A little naval history about a "disruptive thinker" in a series by LCDR B. J. Armstrong: A Junior Officer and a Discovery", The Gritty Truth of Junior Leader Innovation and Expertise, Voice, Grit and Listening . . . a Look at the Possible.

A little discussion of "disruptive thinkers" on the latest Midrats episode Episode 127: Disruption, Disfunction & Leadership. Which may or may not play into a discussion of a military "generation gap" at Jeannette Haynie's "The Military Generation Gap (or 'What's Wrong with These Fools?"), with reading the comments highly recommended because there is a real discussion there, which, after all is one of the goals of the USNI.

Missing from all this is some of the chat room discussion from the Midrat's show linked above, which included suggestions that some (all?) of the older generation of military leaders retire or otherwise get out of the way to make room for the new.
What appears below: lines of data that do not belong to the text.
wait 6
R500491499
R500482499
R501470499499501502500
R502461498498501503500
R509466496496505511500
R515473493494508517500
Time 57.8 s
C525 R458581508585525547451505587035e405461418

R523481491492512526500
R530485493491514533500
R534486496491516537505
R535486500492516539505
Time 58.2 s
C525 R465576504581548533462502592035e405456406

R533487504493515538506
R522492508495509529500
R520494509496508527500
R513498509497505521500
Such suggestions are, as you might guess, usually made by the younger crowd. I might have even made the same suggestions when I was a young ensign . . .
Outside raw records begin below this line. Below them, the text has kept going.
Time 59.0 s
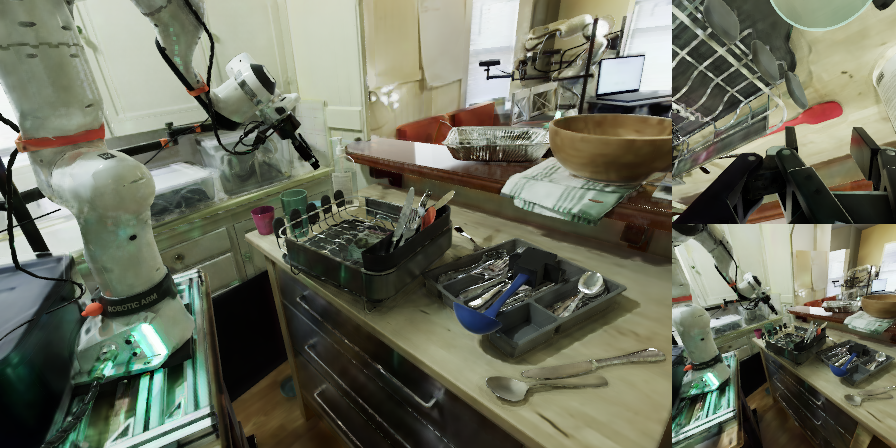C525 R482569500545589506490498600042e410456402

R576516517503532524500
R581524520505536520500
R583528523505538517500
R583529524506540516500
About a zillion years ago, when I was somewhat younger myself, there was this Bob Dylan song that also raised a similar argument, The Times They Are A-Changin':
Come mothers and fathers
Throughout the land
And don’t criticize
What you can’t understand
Your sons and your daughters
Are beyond your command
Your old road is rapidly agin’
Please get out of the new one if you can’t lend your hand
For the times they are a-changin’
Change "mothers and fathers" to "generals and admirals" and, well, there is an anthem there for someone to seize on.
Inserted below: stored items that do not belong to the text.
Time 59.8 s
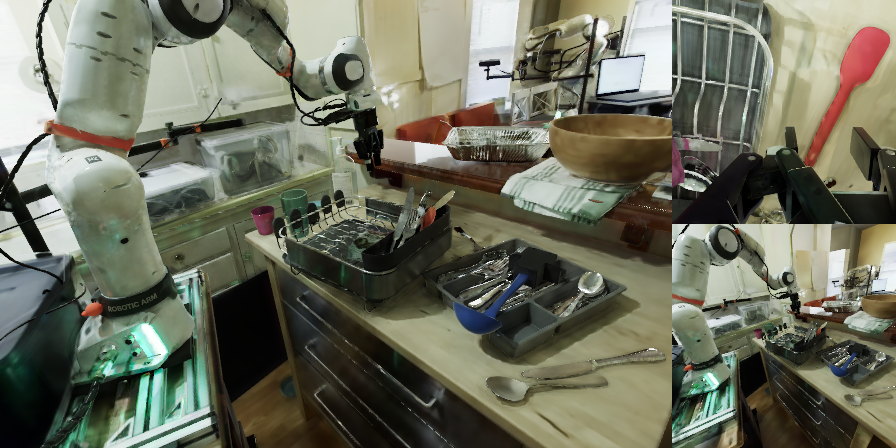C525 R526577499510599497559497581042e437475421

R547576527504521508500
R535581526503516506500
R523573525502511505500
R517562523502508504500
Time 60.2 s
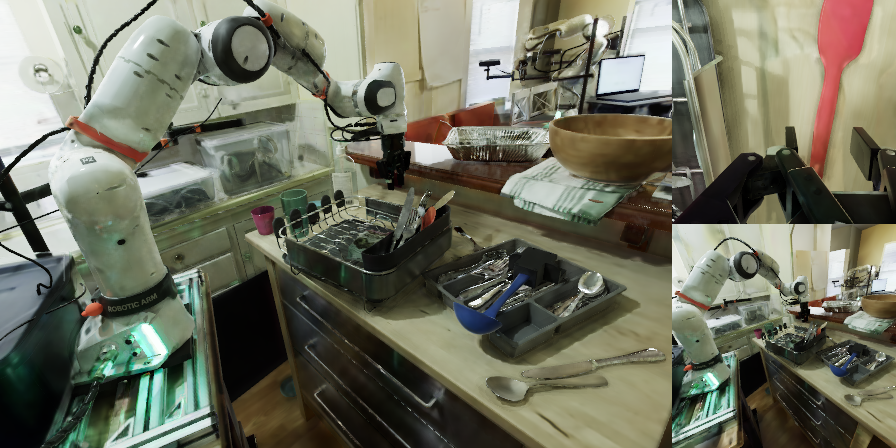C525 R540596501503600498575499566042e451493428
I would note, however, before the crowd runs amok and demands gray haired heads on pikes, that Halsey, Nimitz, Mitscher, Spruance, Eisenhower, MacArthur, King, Leahy, Patton, and Marshall were all in their 50's or older in 1941 when the U.S. got into WWII. Omar Bradley was "only" 48 when at the start of U.S. involvement.

So, yeah, there is always going to be a "generation gap" but the seems to me that the key is not to toss off the old just because of some arbitrary age thing.

UPDATE: Oh, got caught in something else and forgot to mention that you should be looking over at Information Dissemination for a slew of great guest posts put there as part of ID's 5th anniversary - all great reads.